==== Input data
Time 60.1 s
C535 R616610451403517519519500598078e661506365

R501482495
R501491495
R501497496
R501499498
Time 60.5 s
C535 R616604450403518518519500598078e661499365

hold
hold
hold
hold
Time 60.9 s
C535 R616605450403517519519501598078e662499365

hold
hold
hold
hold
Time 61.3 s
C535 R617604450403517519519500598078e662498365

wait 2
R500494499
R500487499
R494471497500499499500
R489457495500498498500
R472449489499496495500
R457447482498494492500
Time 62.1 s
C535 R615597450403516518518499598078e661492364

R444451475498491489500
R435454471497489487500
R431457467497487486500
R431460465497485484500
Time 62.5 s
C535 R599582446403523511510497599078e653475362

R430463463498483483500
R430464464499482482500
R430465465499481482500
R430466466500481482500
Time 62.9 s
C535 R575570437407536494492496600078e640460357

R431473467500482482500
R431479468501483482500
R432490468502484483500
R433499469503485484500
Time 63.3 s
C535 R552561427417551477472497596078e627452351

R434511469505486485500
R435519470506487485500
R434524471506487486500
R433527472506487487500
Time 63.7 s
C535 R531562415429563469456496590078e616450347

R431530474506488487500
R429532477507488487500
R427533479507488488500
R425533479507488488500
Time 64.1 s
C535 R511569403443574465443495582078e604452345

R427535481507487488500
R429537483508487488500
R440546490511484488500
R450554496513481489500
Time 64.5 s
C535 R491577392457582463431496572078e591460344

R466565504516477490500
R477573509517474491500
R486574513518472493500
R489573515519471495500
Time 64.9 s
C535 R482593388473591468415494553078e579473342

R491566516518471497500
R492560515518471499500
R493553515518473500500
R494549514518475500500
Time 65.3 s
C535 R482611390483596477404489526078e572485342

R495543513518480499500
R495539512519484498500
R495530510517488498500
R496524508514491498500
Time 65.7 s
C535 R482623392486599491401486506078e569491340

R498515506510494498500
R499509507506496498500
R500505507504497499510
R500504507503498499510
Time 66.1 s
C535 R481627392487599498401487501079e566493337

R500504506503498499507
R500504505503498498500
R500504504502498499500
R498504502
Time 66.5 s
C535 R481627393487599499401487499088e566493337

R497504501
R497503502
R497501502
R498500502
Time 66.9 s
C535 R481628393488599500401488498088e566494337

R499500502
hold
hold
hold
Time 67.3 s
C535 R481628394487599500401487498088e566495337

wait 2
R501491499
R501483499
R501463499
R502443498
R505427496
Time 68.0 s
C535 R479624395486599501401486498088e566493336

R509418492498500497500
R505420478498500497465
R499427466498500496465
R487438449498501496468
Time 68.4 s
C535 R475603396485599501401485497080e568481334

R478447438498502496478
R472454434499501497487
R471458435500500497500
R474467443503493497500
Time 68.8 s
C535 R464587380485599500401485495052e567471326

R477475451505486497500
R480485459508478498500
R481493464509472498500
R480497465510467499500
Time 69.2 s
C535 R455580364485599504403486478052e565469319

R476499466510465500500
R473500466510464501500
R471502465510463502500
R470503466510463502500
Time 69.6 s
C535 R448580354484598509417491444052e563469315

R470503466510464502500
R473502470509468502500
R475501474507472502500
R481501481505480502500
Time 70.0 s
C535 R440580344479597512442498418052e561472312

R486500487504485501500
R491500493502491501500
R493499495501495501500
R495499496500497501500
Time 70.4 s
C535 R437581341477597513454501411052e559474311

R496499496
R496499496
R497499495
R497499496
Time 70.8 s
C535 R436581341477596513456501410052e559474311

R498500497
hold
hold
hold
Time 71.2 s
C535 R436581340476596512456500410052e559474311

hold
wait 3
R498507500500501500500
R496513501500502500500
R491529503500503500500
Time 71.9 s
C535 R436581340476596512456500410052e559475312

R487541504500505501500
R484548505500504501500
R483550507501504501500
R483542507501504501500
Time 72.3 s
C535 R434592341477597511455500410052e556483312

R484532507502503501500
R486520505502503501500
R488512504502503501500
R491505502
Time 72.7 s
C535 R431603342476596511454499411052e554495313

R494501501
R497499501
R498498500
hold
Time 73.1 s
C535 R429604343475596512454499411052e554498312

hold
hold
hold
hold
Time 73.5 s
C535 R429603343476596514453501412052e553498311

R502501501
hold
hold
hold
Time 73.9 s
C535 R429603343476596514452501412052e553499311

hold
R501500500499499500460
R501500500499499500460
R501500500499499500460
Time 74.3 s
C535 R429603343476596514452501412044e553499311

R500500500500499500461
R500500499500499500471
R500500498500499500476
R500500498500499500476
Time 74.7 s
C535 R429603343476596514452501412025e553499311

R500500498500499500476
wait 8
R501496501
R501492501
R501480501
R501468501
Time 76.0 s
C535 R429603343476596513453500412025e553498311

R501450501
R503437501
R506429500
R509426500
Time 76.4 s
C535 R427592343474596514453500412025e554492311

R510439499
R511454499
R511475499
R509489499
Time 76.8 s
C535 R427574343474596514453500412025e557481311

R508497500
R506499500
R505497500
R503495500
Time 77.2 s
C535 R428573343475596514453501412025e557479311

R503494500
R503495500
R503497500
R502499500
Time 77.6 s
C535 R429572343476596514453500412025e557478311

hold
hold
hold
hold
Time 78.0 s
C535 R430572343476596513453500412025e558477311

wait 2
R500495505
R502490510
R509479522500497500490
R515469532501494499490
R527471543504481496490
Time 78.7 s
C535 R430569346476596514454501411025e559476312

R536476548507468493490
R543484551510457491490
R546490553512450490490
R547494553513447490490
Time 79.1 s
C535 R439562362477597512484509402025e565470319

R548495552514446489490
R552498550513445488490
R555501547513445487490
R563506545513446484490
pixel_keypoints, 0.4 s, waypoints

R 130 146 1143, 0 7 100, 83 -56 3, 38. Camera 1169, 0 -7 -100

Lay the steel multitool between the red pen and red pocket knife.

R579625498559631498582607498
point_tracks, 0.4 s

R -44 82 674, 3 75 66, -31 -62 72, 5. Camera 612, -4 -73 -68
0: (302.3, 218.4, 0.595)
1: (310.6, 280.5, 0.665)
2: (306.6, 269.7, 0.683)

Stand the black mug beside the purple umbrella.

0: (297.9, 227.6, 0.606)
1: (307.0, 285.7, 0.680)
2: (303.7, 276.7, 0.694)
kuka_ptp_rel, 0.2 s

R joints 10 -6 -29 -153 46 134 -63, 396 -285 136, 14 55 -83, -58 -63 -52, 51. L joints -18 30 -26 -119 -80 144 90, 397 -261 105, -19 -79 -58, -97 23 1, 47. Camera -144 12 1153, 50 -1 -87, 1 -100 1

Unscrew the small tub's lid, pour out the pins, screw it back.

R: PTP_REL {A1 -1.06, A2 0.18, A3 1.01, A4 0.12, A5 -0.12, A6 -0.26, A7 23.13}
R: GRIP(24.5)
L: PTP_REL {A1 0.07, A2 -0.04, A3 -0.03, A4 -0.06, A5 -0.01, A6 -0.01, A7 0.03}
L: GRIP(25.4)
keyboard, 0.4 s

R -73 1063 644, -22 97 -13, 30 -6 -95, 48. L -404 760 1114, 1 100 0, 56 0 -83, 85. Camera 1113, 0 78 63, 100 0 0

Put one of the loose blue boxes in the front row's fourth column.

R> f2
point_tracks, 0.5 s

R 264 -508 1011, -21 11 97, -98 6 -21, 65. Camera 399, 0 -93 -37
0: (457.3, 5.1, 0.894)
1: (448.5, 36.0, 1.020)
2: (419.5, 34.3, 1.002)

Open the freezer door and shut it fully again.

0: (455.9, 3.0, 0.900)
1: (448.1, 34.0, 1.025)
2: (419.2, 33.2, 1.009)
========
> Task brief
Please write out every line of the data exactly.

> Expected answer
Time 60.1 s
C535 R616610451403517519519500598078e661506365

R501482495
R501491495
R501497496
R501499498
Time 60.5 s
C535 R616604450403518518519500598078e661499365

hold
hold
hold
hold
Time 60.9 s
C535 R616605450403517519519501598078e662499365

hold
hold
hold
hold
Time 61.3 s
C535 R617604450403517519519500598078e662498365

wait 2
R500494499
R500487499
R494471497500499499500
R489457495500498498500
R472449489499496495500
R457447482498494492500
Time 62.1 s
C535 R615597450403516518518499598078e661492364

R444451475498491489500
R435454471497489487500
R431457467497487486500
R431460465497485484500
Time 62.5 s
C535 R599582446403523511510497599078e653475362

R430463463498483483500
R430464464499482482500
R430465465499481482500
R430466466500481482500
Time 62.9 s
C535 R575570437407536494492496600078e640460357

R431473467500482482500
R431479468501483482500
R432490468502484483500
R433499469503485484500
Time 63.3 s
C535 R552561427417551477472497596078e627452351

R434511469505486485500
R435519470506487485500
R434524471506487486500
R433527472506487487500
Time 63.7 s
C535 R531562415429563469456496590078e616450347

R431530474506488487500
R429532477507488487500
R427533479507488488500
R425533479507488488500
Time 64.1 s
C535 R511569403443574465443495582078e604452345

R427535481507487488500
R429537483508487488500
R440546490511484488500
R450554496513481489500
Time 64.5 s
C535 R491577392457582463431496572078e591460344

R466565504516477490500
R477573509517474491500
R486574513518472493500
R489573515519471495500
Time 64.9 s
C535 R482593388473591468415494553078e579473342

R491566516518471497500
R492560515518471499500
R493553515518473500500
R494549514518475500500
Time 65.3 s
C535 R482611390483596477404489526078e572485342

R495543513518480499500
R495539512519484498500
R495530510517488498500
R496524508514491498500
Time 65.7 s
C535 R482623392486599491401486506078e569491340

R498515506510494498500
R499509507506496498500
R500505507504497499510
R500504507503498499510
Time 66.1 s
C535 R481627392487599498401487501079e566493337

R500504506503498499507
R500504505503498498500
R500504504502498499500
R498504502
Time 66.5 s
C535 R481627393487599499401487499088e566493337

R497504501
R497503502
R497501502
R498500502
Time 66.9 s
C535 R481628393488599500401488498088e566494337

R499500502
hold
hold
hold
Time 67.3 s
C535 R481628394487599500401487498088e566495337

wait 2
R501491499
R501483499
R501463499
R502443498
R505427496
Time 68.0 s
C535 R479624395486599501401486498088e566493336

R509418492498500497500
R505420478498500497465
R499427466498500496465
R487438449498501496468
Time 68.4 s
C535 R475603396485599501401485497080e568481334

R478447438498502496478
R472454434499501497487
R471458435500500497500
R474467443503493497500
Time 68.8 s
C535 R464587380485599500401485495052e567471326

R477475451505486497500
R480485459508478498500
R481493464509472498500
R480497465510467499500
Time 69.2 s
C535 R455580364485599504403486478052e565469319

R476499466510465500500
R473500466510464501500
R471502465510463502500
R470503466510463502500
Time 69.6 s
C535 R448580354484598509417491444052e563469315

R470503466510464502500
R473502470509468502500
R475501474507472502500
R481501481505480502500
Time 70.0 s
C535 R440580344479597512442498418052e561472312

R486500487504485501500
R491500493502491501500
R493499495501495501500
R495499496500497501500
Time 70.4 s
C535 R437581341477597513454501411052e559474311

R496499496
R496499496
R497499495
R497499496
Time 70.8 s
C535 R436581341477596513456501410052e559474311

R498500497
hold
hold
hold
Time 71.2 s
C535 R436581340476596512456500410052e559474311

hold
wait 3
R498507500500501500500
R496513501500502500500
R491529503500503500500
Time 71.9 s
C535 R436581340476596512456500410052e559475312

R487541504500505501500
R484548505500504501500
R483550507501504501500
R483542507501504501500
Time 72.3 s
C535 R434592341477597511455500410052e556483312

R484532507502503501500
R486520505502503501500
R488512504502503501500
R491505502
Time 72.7 s
C535 R431603342476596511454499411052e554495313

R494501501
R497499501
R498498500
hold
Time 73.1 s
C535 R429604343475596512454499411052e554498312

hold
hold
hold
hold
Time 73.5 s
C535 R429603343476596514453501412052e553498311

R502501501
hold
hold
hold
Time 73.9 s
C535 R429603343476596514452501412052e553499311

hold
R501500500499499500460
R501500500499499500460
R501500500499499500460
Time 74.3 s
C535 R429603343476596514452501412044e553499311

R500500500500499500461
R500500499500499500471
R500500498500499500476
R500500498500499500476
Time 74.7 s
C535 R429603343476596514452501412025e553499311

R500500498500499500476
wait 8
R501496501
R501492501
R501480501
R501468501
Time 76.0 s
C535 R429603343476596513453500412025e553498311

R501450501
R503437501
R506429500
R509426500
Time 76.4 s
C535 R427592343474596514453500412025e554492311

R510439499
R511454499
R511475499
R509489499
Time 76.8 s
C535 R427574343474596514453500412025e557481311

R508497500
R506499500
R505497500
R503495500
Time 77.2 s
C535 R428573343475596514453501412025e557479311

R503494500
R503495500
R503497500
R502499500
Time 77.6 s
C535 R429572343476596514453500412025e557478311

hold
hold
hold
hold
Time 78.0 s
C535 R430572343476596513453500412025e558477311

wait 2
R500495505
R502490510
R509479522500497500490
R515469532501494499490
R527471543504481496490
Time 78.7 s
C535 R430569346476596514454501411025e559476312

R536476548507468493490
R543484551510457491490
R546490553512450490490
R547494553513447490490
Time 79.1 s
C535 R439562362477597512484509402025e565470319

R548495552514446489490
R552498550513445488490
R555501547513445487490
R563506545513446484490
pixel_keypoints, 0.4 s, waypoints

R 130 146 1143, 0 7 100, 83 -56 3, 38. Camera 1169, 0 -7 -100

Lay the steel multitool between the red pen and red pocket knife.

R579625498559631498582607498
point_tracks, 0.4 s

R -44 82 674, 3 75 66, -31 -62 72, 5. Camera 612, -4 -73 -68
0: (302.3, 218.4, 0.595)
1: (310.6, 280.5, 0.665)
2: (306.6, 269.7, 0.683)

Stand the black mug beside the purple umbrella.

0: (297.9, 227.6, 0.606)
1: (307.0, 285.7, 0.680)
2: (303.7, 276.7, 0.694)
kuka_ptp_rel, 0.2 s

R joints 10 -6 -29 -153 46 134 -63, 396 -285 136, 14 55 -83, -58 -63 -52, 51. L joints -18 30 -26 -119 -80 144 90, 397 -261 105, -19 -79 -58, -97 23 1, 47. Camera -144 12 1153, 50 -1 -87, 1 -100 1

Unscrew the small tub's lid, pour out the pins, screw it back.

R: PTP_REL {A1 -1.06, A2 0.18, A3 1.01, A4 0.12, A5 -0.12, A6 -0.26, A7 23.13}
R: GRIP(24.5)
L: PTP_REL {A1 0.07, A2 -0.04, A3 -0.03, A4 -0.06, A5 -0.01, A6 -0.01, A7 0.03}
L: GRIP(25.4)
keyboard, 0.4 s

R -73 1063 644, -22 97 -13, 30 -6 -95, 48. L -404 760 1114, 1 100 0, 56 0 -83, 85. Camera 1113, 0 78 63, 100 0 0

Put one of the loose blue boxes in the front row's fourth column.

R> f2
point_tracks, 0.5 s

R 264 -508 1011, -21 11 97, -98 6 -21, 65. Camera 399, 0 -93 -37
0: (457.3, 5.1, 0.894)
1: (448.5, 36.0, 1.020)
2: (419.5, 34.3, 1.002)

Open the freezer door and shut it fully again.

0: (455.9, 3.0, 0.900)
1: (448.1, 34.0, 1.025)
2: (419.2, 33.2, 1.009)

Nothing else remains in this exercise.